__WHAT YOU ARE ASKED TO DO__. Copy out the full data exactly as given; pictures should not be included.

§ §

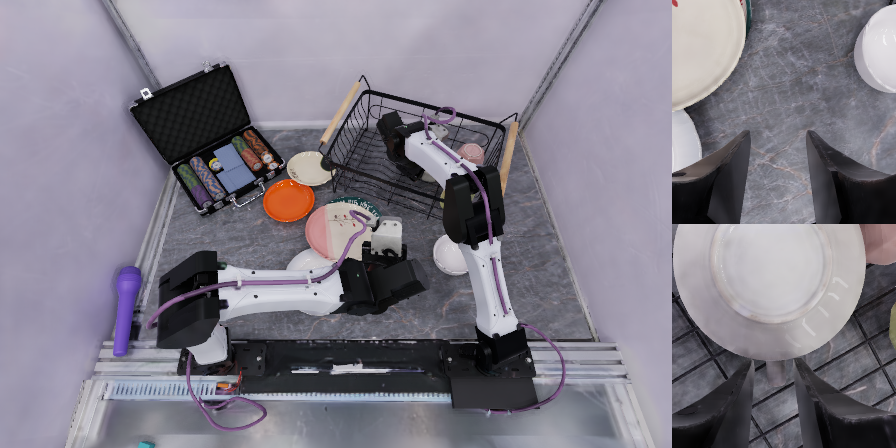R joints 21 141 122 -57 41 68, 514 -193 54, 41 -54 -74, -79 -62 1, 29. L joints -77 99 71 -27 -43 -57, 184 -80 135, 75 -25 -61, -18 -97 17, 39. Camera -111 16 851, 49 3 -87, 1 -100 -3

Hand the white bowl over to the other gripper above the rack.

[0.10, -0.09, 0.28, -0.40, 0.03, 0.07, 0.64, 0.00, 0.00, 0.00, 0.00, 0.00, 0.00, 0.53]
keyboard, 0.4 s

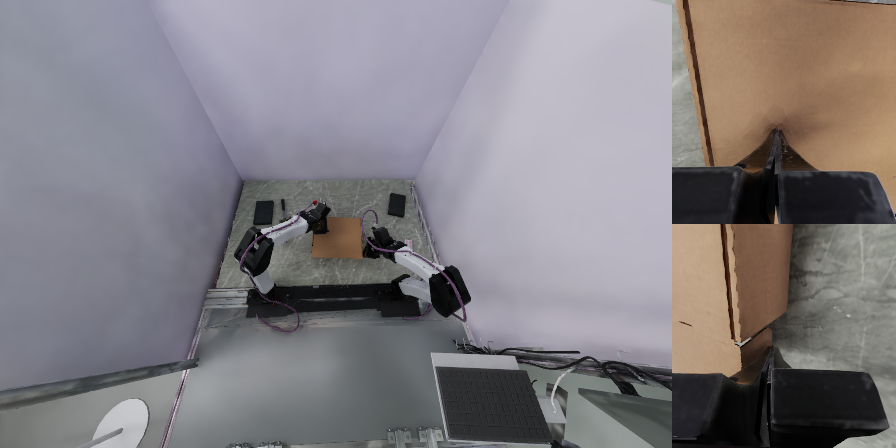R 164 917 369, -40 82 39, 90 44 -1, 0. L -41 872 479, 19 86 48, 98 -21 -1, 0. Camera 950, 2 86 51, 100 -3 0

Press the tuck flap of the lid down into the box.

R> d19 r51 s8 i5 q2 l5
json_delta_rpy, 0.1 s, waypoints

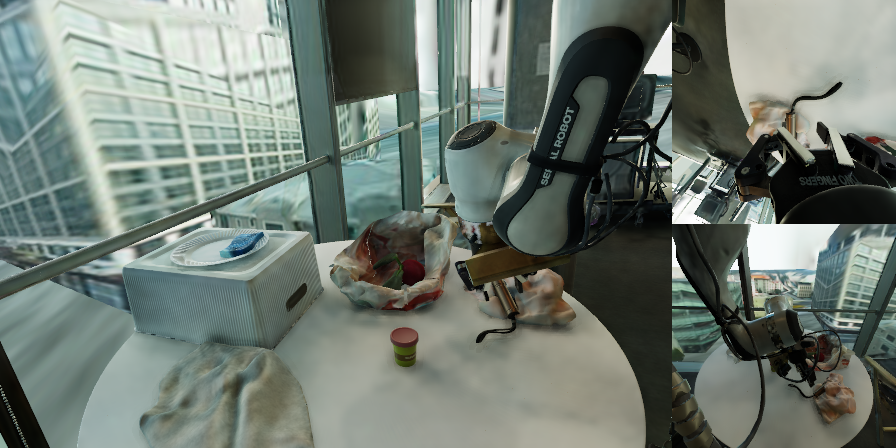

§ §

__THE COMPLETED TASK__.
R joints 21 141 122 -57 41 68, 514 -193 54, 41 -54 -74, -79 -62 1, 29. L joints -77 99 71 -27 -43 -57, 184 -80 135, 75 -25 -61, -18 -97 17, 39. Camera -111 16 851, 49 3 -87, 1 -100 -3

Hand the white bowl over to the other gripper above the rack.

[0.10, -0.09, 0.28, -0.40, 0.03, 0.07, 0.64, 0.00, 0.00, 0.00, 0.00, 0.00, 0.00, 0.53]
keyboard, 0.4 s

R 164 917 369, -40 82 39, 90 44 -1, 0. L -41 872 479, 19 86 48, 98 -21 -1, 0. Camera 950, 2 86 51, 100 -3 0

Press the tuck flap of the lid down into the box.

R> d19 r51 s8 i5 q2 l5
json_delta_rpy, 0.1 s, waypoints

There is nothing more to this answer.